Open source is incredible. The contributions from open source developers, who voluntarily maintain widely used projects, provide immense benefits to the community. This post is not intended to detract from the value of their work, but rather to emphasise the importance of understanding the potential risks involved when integrating external code into your system.

Checkov 101

"Checkov is a static code analysis tool for scanning infrastructure as code (IaC) files for misconfigurations that may lead to security or compliance problems. Checkov includes more than 750 predefined policies to check for common misconfiguration issues. Checkov also supports the creation and contribution of custom policies."

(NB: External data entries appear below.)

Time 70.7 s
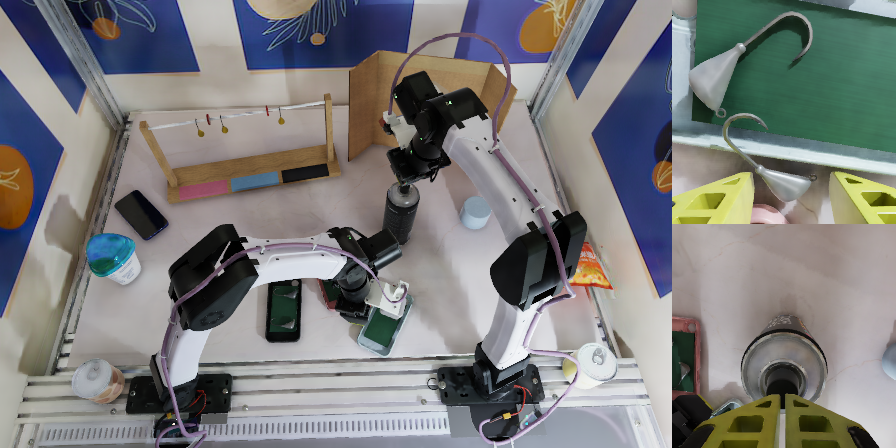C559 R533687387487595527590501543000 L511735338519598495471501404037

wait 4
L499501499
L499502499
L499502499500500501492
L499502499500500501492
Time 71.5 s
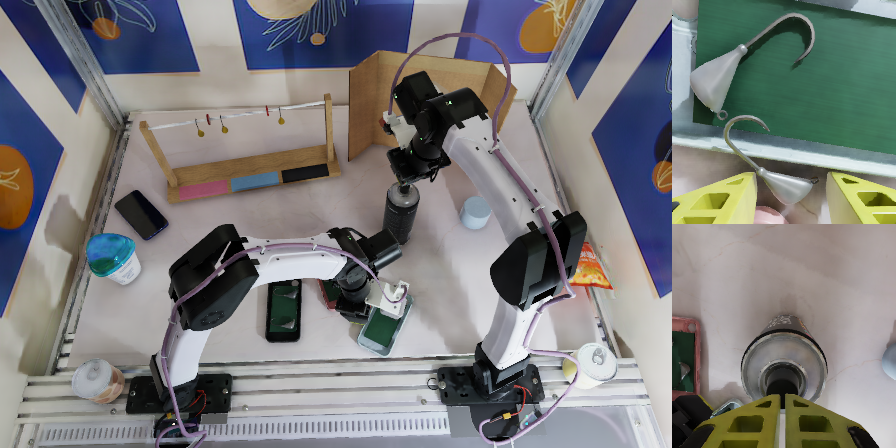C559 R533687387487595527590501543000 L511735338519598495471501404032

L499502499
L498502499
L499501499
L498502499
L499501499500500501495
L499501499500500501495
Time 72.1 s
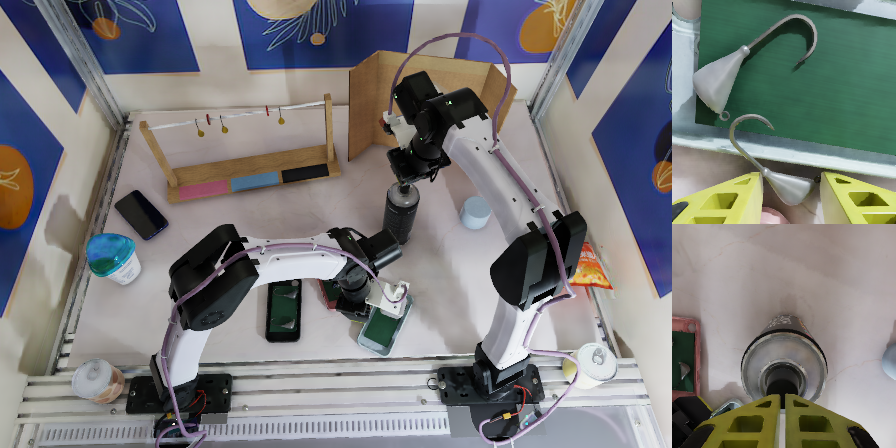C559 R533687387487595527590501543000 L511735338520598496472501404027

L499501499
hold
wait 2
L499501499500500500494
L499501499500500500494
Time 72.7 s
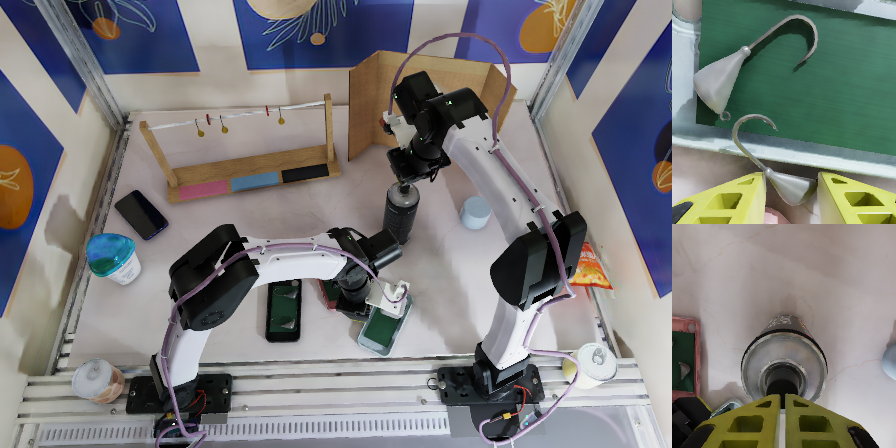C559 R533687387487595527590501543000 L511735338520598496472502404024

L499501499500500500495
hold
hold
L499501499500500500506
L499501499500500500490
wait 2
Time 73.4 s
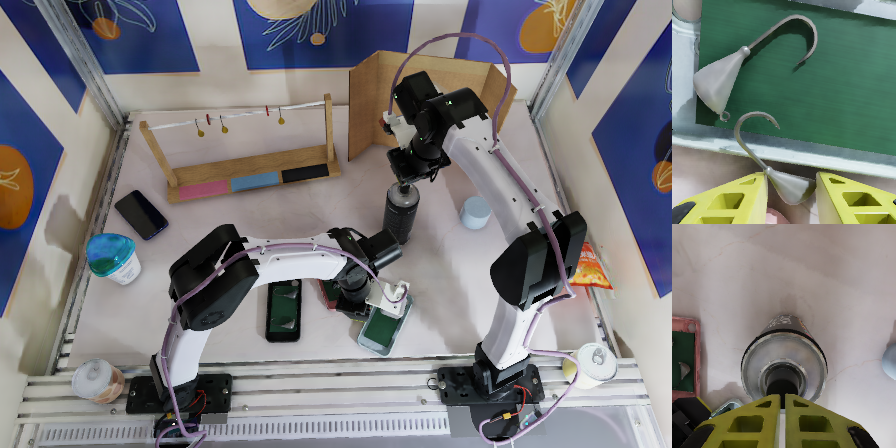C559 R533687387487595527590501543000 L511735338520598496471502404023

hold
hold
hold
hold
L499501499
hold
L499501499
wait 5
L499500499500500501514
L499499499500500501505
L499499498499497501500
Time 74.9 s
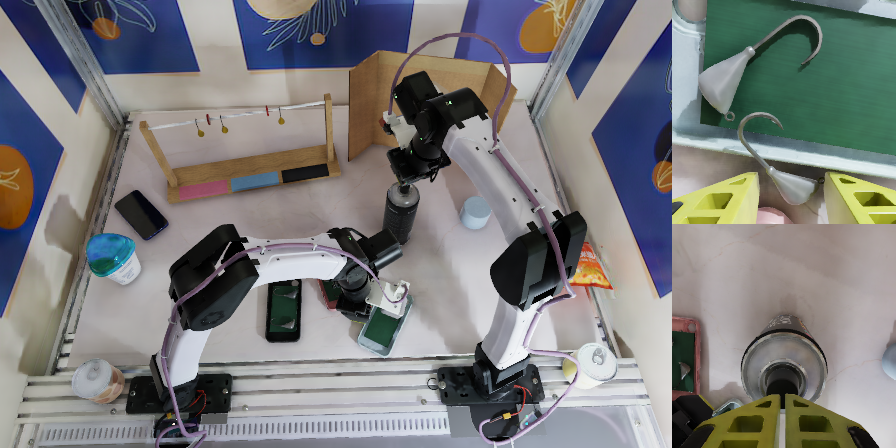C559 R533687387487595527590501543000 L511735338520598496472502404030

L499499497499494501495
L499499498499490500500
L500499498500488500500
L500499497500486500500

Checkov is often integrated into build pipelines (in a CI/CD system) and can also be run locally. It is packed as a command line tool that runs a series of checks against the resources targeted by the scan. Example:

Focusing on what happens when we are specifying extra custom checks in Checkov, we can either:

  1. Specify a directory with the extra checks' code:
 checkov --directory *path/to/resources* --external-checks-dir *path/to/custom/checks*
  1. Specify a Git repo that contains the extra checks' code.
checkov --directory *path/to/resources* --external-checks-git *customchecks_giturl*

Whichever the way chosen, Checkov checks are really just running code, and Python-based custom checks, are really just running custom Python code.

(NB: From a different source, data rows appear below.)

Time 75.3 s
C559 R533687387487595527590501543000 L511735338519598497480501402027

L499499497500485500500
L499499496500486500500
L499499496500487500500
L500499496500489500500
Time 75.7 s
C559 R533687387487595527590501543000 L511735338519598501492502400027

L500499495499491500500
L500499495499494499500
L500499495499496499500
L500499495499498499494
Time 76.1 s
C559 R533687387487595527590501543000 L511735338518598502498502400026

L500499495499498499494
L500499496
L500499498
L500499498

Going back to the original scenario. You are almost achieving your goal of ensuring that all your resources are configured according to custom checks, and this is enabled by the (free!) custom extra checks you found. Great win. What can go wrong?

Data Exfiltration with Python and Git

When running Checkov checks (custom or not), you are running code, in your environment, with all the permissions the user runinng it has. This is a great foothold into your environment.

  • We have (almost arbitrary) command execution with Python
  • We can leverage tools such as Git to in/exfiltrate data

To illustrate this, we have exploit code for:

  • A proof of concept CKV_COOL_MALI_CHECK that creates a user, generates files, runs bash commands, and installs an OpenSSH server on the machine running Checkov. This allows remote connections using the new user. While this requires sudo privileges and firewall rules might complicate access, the potential for misuse is significant, especially regarding filesystem integrity.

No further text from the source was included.